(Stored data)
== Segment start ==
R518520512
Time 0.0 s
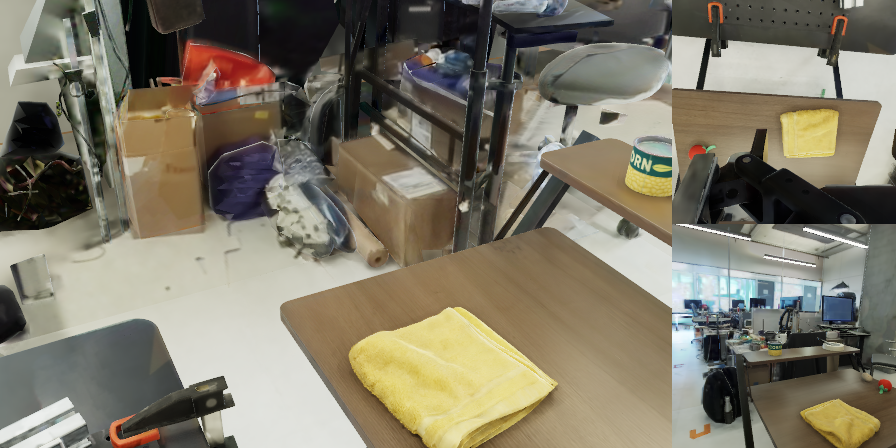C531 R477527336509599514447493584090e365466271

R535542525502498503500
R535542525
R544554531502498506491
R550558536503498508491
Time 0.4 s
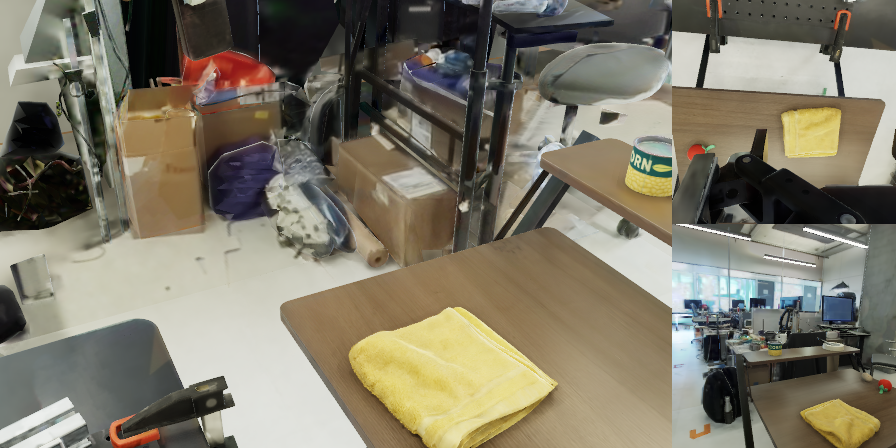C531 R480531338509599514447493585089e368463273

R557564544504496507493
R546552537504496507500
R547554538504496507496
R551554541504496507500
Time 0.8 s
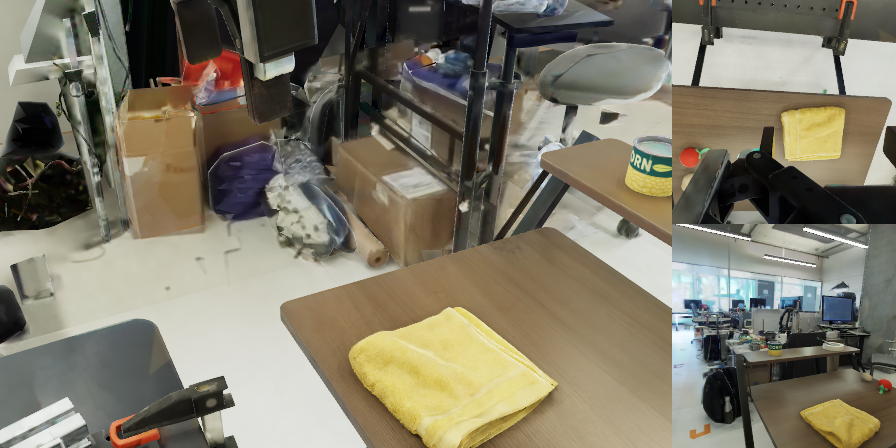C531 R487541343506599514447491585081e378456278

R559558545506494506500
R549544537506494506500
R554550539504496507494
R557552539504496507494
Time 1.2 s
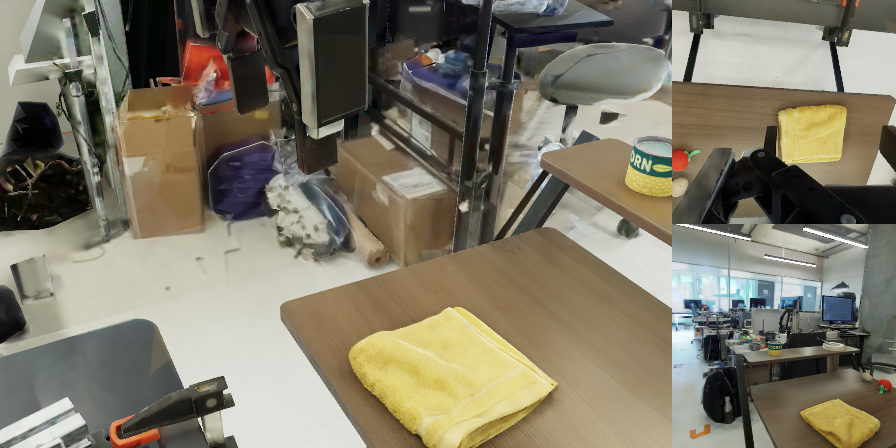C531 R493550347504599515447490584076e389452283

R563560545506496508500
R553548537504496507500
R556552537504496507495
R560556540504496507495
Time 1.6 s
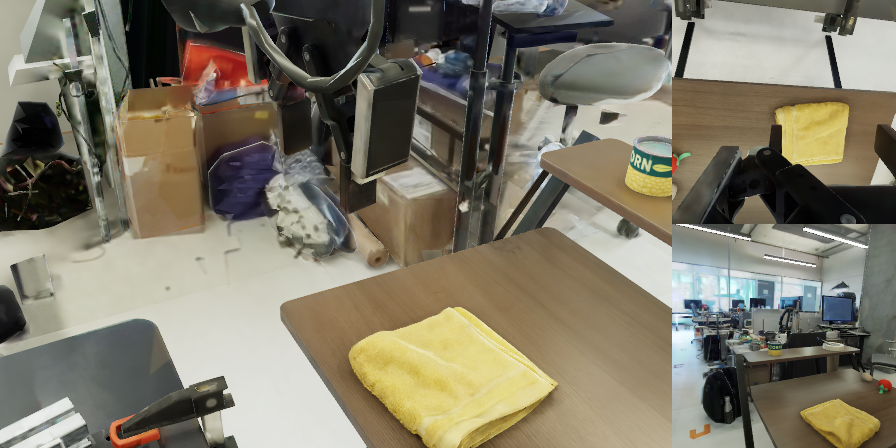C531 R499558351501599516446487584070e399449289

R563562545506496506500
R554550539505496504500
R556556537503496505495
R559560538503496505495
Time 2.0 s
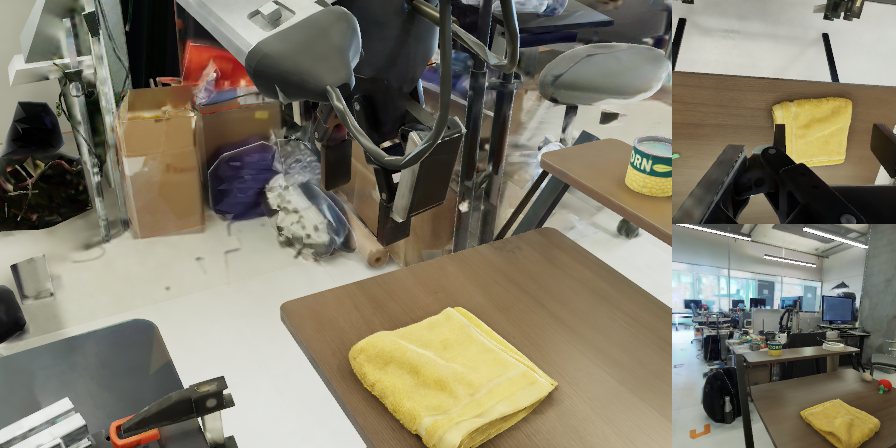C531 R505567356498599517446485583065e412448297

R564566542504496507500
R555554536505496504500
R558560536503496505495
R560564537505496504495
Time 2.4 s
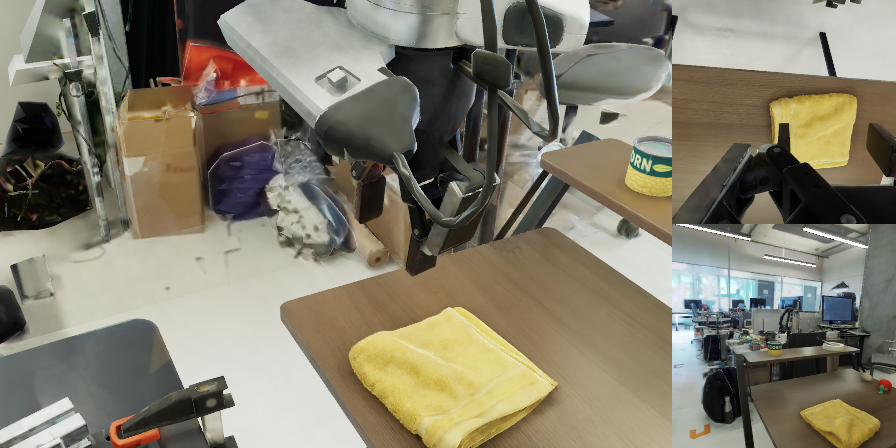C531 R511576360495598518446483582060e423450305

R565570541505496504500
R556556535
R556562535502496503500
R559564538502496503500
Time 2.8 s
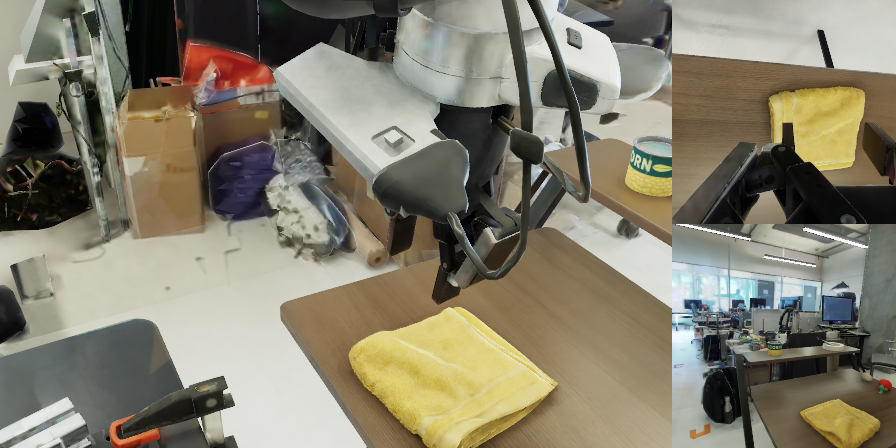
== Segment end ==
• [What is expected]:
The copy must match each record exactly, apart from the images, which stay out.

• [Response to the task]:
R518520512
Time 0.0 s
C531 R477527336509599514447493584090e365466271

R535542525502498503500
R535542525
R544554531502498506491
R550558536503498508491
Time 0.4 s
C531 R480531338509599514447493585089e368463273

R557564544504496507493
R546552537504496507500
R547554538504496507496
R551554541504496507500
Time 0.8 s
C531 R487541343506599514447491585081e378456278

R559558545506494506500
R549544537506494506500
R554550539504496507494
R557552539504496507494
Time 1.2 s
C531 R493550347504599515447490584076e389452283

R563560545506496508500
R553548537504496507500
R556552537504496507495
R560556540504496507495
Time 1.6 s
C531 R499558351501599516446487584070e399449289

R563562545506496506500
R554550539505496504500
R556556537503496505495
R559560538503496505495
Time 2.0 s
C531 R505567356498599517446485583065e412448297

R564566542504496507500
R555554536505496504500
R558560536503496505495
R560564537505496504495
Time 2.4 s
C531 R511576360495598518446483582060e423450305

R565570541505496504500
R556556535
R556562535502496503500
R559564538502496503500
Time 2.8 s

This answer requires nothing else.